After nearly eight years, Dweezil Zappa’s mission for his Zappa Plays Zappa — a group dedicated to the music of his father, the late Frank Zappa — has remained largely unchanged.
“We’re trying to focus on the things that really display his compositional prowess and give people more of a broad and better-educated view of Frank’s music,” explains Zappa, 44. “We need to re-educate the audience to give them a better overall understanding of what he did.
“I think your casual fans’ perception equate him with Weird Al Yankovic; ‘Oh, he’s the guy that writes the funny songs.’ They only know ‘St. Alphonso’s Pancake Breakfast’ or ‘Don’t Eat the Yellow Snow,’ ‘Dancin’ Fool’ and all that stuff. That’s certainly part of Frank’s repertoire, but it’s a much smaller part than the more sophisticated music that exists throughout.
“That’s really what we want them to walk away with after they see us.”

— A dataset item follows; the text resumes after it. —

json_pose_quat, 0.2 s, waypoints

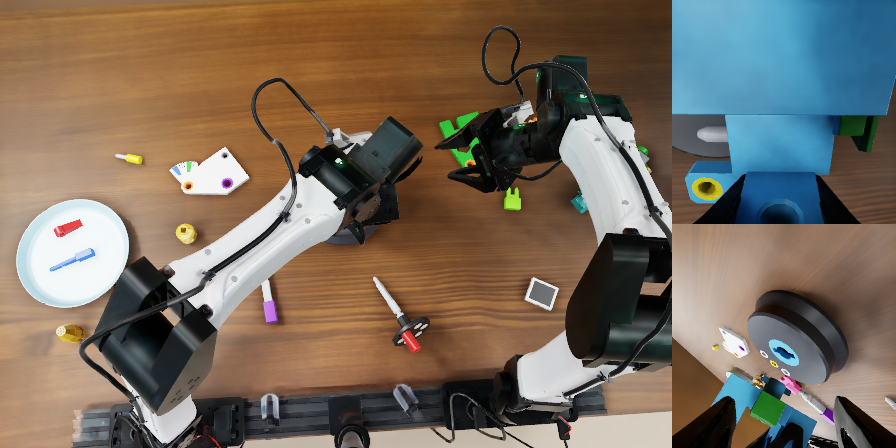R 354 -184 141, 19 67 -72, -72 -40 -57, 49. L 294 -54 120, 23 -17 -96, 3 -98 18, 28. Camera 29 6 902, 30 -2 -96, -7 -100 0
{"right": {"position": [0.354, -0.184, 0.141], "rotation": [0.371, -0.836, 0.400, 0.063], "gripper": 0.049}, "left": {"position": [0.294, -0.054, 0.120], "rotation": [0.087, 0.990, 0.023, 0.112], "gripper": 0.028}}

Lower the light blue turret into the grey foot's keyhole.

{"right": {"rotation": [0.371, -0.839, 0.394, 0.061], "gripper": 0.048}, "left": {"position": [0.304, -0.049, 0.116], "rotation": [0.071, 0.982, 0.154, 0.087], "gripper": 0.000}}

Zappa and company — and occasionally alumni from Frank Zappa’s bands — have cut a broad swatch through the elder Zappa’s catalog during the 500-plus shows they’ve done since 2006, handling more than 275 of his songs. This year the troupe is playing the critically lauded 1974 live album “Roxy & Elsewhere” in its entirety, some of which have not yet been played by Zappa Plays Zappa. It’s complex material, but Zappa doesn’t think any of it is inaccessible.
“It always has sounded like music,” he says. “I think the fact that people are able to see it in a live setting is really the key factor that makes it work, because sometimes when you’re listening to something and you’re distracted by 10 million things in your home, you might not be getting the full ramifications of what is happening and it might not sink in the right way.